Najnowsze wcielenie Skody Octavii Combi ma rekordowy w tej klasie bagażnik o pojemności aż 610 litrów. Po złożeniu tylnej kanapy, do dyspozycji pozostaje jeszcze 1740 litrów. Do jej złożenia wystarczy pociągnięcie dwóch dźwigni. Dwustronna mata chroni wykładzinę bagażnika przed zabrudzeniem. Nowością jest dodatkowa, elastyczna półka, umieszczona pod roletą bagażnika. Dzięki opcjonalnemu mechanizmowi składania przedniego fotela, Skoda Octavia III Combi daje możliwość przewożenia przedmiotów o długości do 2,92 metra. Nic dziwnego, bo nieco urosła w stosunku do swojej poprzedniczki. Rewolucja odbyła się też na polu stylistyki auta i bogatego wyposażenia elektronicznego, obejmującego np. nawigację, obsługiwaną czujnikiem zbliżeniowym oraz radar, automatycznie utrzymujący dystans od poprzedzających pojazdów. Octavia Combi III generacji sama parkuje i sama zamyka piąte drzwi za pomocą elektrycznego siłownika.

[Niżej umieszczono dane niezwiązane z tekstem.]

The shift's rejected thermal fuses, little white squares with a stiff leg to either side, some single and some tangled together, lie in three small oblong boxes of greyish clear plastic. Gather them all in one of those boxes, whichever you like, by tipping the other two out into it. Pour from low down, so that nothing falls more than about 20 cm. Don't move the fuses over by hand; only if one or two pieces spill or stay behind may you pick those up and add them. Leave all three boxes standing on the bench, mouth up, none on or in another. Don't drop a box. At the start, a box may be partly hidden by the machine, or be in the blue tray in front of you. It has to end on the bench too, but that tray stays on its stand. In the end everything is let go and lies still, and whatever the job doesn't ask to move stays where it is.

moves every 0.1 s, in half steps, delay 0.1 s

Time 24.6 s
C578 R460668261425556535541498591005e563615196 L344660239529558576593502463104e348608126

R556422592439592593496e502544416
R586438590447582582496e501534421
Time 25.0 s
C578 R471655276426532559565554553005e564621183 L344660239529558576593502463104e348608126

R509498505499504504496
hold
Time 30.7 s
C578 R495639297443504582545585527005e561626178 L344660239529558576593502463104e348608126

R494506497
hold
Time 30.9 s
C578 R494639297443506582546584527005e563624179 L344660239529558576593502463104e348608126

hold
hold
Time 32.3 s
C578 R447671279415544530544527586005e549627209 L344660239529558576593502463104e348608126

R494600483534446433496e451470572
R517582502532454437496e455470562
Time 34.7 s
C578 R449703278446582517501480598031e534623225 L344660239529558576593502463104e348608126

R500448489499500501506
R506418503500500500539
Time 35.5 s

Na początku lipca 2013 roku, podczas legendarnego, jubileuszowego Goodwood Festival of Speed w Wielkiej Brytanii swój debiut miało najmocniejsze i najszybsze kombi w historii Skody. Skoda Octavia III Combi w wersji RS ma pod maską benzynowy silnik 2.0 TSI o mocy 220 KM. Jednostka, przeszczepiona z Volkswagena Golfa GTI, rozpędza Octavię RS Combi w 6,8 s do setki i pozwala jej osiągnąć prędkość maksymalną 248 km/h. Niesamowite, podobnie jak 50-letnia historia tego modelu.